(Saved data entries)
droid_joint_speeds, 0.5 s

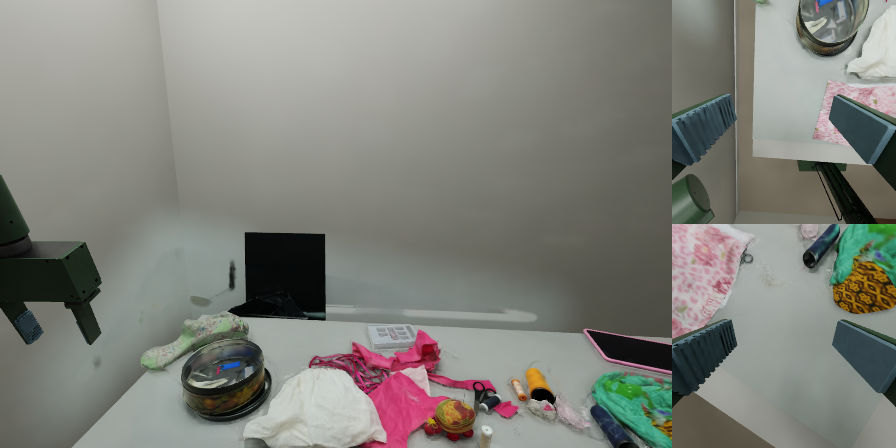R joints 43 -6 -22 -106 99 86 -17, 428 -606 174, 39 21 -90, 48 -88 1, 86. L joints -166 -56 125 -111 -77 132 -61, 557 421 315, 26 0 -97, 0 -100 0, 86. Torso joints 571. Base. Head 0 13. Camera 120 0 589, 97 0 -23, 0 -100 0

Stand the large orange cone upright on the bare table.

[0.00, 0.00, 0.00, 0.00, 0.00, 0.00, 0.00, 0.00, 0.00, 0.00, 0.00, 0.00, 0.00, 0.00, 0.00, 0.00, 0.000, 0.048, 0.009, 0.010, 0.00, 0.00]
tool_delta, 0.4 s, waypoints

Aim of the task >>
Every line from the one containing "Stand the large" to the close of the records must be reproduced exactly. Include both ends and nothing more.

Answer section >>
Stand the large orange cone upright on the bare table.

[0.00, 0.00, 0.00, 0.00, 0.00, 0.00, 0.00, 0.00, 0.00, 0.00, 0.00, 0.00, 0.00, 0.00, 0.00, 0.00, 0.000, 0.048, 0.009, 0.010, 0.00, 0.00]
tool_delta, 0.4 s, waypoints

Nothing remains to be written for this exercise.